Fix: before proposing dates, check the trade show calendar for the destination city. Wikipedia has complete lists for Milan, Madrid, Frankfurt, Paris, Barcelona, London, Amsterdam.

Mistake 5: Accepting the hotel's F&B minimum without negotiation Medium-high

Hotels quote F&B minimums that protect their margins. If you accept without negotiation, you are agreeing to potentially spend above actual delegate need.

Fix: use historical spend data. On a typical corporate offsite, attendees spend 85-120 EUR on F&B per day. Hotel-quoted minimums often assume 130-160. Counter-propose with your real number and a "earn-back" clause that converts over-spend into credit toward room rate.

Mistake 6: Using in-house AV for large events Medium

In-house hotel AV providers typically charge 30-50 percent more than external vendors. Many hotel contracts mandate in-house or charge penalties for outside AV. Read the fine print.

Typical cost: for a 3-day corporate event with conference AV, the difference is often 4,000-8,000 EUR.

Fix: explicitly ask in RFP whether external AV is allowed. Get quotes from both in-house and local external vendors. Budget for whichever is cheaper.

Mistake 7: Over-sizing the room block Medium

Booking 120 rooms when historical pickup is 85 means paying attrition on 35 rooms that were never going to fill. European attrition is typically 80 percent, so 35 rooms x 280 EUR/night x 3 nights x 20 percent attrition gap = 5,880 EUR in waste.

Fix: use real historical pickup data from past events. Add 10 percent buffer, not 30 percent.

Mistake 8: Ignoring the cut-off date Medium

Cut-off date is when unbooked rooms return to hotel inventory. Standard is 30 days pre-event. If your pickup is slow (many planners see 50 percent by 30 days, 90 percent by 15 days), a 30-day cut-off pushes rooms back into inventory that you then pay attrition on.

Fix: negotiate 14-day cut-off where you can. 21 days is usually a yes without resistance.

Mistake 9: Booking shoulder hotels at weekday rates Medium

European corporate hotels have dramatic weekday vs weekend rate differentials. A Fri-Sun run at the same hotel often costs 40-50 percent less than Mon-Thu. If your event can shift to a Sunday arrival, do it.

Mistake 10: Accepting narrow force majeure clauses Low now, catastrophic if triggered

Force majeure clauses post-2020 should cover: pandemic, government travel bans, major strikes, natural disasters, acts of war. Some hotels try to narrow these.

Typical cost: normally zero. If triggered and clause is weak: 80-100 percent of total contract value. Hundreds of thousands.

Fix: insist on broad coverage. Walk if a hotel refuses.

Mistake 11: Skipping the site visit Low-medium

Hotels photograph well.
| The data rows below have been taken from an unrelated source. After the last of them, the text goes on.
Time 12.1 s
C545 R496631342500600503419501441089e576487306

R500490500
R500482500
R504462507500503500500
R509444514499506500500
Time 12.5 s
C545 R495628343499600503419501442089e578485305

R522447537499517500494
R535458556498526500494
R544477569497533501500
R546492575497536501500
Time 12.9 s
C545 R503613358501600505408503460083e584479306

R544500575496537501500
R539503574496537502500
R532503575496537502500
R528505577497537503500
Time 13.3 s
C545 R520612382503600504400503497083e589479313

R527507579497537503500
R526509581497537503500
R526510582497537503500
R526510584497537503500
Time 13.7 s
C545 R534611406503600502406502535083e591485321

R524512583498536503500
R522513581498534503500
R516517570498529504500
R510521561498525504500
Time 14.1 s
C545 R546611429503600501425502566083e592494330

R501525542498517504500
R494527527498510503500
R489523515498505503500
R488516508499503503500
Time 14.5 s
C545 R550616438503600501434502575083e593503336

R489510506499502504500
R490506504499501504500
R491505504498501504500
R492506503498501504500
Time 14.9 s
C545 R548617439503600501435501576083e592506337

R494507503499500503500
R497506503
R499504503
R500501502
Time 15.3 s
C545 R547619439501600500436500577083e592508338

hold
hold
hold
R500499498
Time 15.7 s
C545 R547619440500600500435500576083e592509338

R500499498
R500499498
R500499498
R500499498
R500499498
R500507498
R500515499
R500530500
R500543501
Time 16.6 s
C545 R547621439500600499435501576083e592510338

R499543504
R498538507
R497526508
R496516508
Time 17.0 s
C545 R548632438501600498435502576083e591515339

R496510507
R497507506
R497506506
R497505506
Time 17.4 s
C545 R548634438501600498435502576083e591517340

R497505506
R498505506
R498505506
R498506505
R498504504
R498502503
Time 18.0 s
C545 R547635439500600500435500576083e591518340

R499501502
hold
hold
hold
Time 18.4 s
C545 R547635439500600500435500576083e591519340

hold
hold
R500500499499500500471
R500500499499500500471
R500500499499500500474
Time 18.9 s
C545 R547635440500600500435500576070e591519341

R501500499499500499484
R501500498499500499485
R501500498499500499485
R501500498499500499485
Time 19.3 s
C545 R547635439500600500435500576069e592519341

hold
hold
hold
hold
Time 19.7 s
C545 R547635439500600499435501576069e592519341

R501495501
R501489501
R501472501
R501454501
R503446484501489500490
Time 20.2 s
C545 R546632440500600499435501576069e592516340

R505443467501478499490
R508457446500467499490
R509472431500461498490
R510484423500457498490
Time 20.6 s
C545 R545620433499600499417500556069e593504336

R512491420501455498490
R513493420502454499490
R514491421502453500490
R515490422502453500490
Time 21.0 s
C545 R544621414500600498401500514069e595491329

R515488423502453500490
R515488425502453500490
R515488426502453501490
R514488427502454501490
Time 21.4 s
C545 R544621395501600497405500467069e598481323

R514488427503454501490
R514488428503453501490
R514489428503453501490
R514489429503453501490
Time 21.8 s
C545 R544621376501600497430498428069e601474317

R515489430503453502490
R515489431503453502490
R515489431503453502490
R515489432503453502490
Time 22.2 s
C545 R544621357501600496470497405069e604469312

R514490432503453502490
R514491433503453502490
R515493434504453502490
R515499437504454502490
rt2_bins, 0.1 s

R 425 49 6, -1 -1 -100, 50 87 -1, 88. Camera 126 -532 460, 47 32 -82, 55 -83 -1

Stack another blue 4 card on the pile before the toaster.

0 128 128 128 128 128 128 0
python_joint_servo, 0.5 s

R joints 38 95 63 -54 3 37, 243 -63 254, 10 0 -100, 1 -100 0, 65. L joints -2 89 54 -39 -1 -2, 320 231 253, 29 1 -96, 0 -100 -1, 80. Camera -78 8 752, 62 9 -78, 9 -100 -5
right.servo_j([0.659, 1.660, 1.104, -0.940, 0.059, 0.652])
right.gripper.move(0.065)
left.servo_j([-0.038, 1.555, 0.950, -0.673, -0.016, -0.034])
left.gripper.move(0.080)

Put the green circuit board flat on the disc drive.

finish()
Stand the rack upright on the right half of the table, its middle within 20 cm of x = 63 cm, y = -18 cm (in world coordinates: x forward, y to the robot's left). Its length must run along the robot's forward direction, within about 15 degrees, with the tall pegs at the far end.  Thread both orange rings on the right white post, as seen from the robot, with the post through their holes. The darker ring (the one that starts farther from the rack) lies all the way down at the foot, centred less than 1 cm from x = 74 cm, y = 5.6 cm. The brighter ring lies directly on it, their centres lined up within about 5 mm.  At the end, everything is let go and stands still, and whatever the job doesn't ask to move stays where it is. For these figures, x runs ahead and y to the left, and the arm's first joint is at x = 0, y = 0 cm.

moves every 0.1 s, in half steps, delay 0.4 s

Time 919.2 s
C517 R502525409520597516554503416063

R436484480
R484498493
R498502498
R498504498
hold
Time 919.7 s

Meeting rooms in particular often look different in person than in brochures. Site visits before contracting catch issues: pillars in ballrooms, low ceilings, small foyers, dated F&B spaces.

Fix: always site-visit your top 2 options before signing. If distance makes it impossible, ask for video walkthrough by hotel, not marketing photos.

Mistake 12: Not reading the contract line-by-line Low-to-high depending on clauses

Boilerplate hotel contracts include clauses planners often miss: auto-renewal F&B, mandatory Sunday morning brunch minimums, retroactive audit clauses, room upgrade restrictions during peak weeks.

Fix: block 45 minutes to read every clause. Every single one. Question anything that seems oddly specific.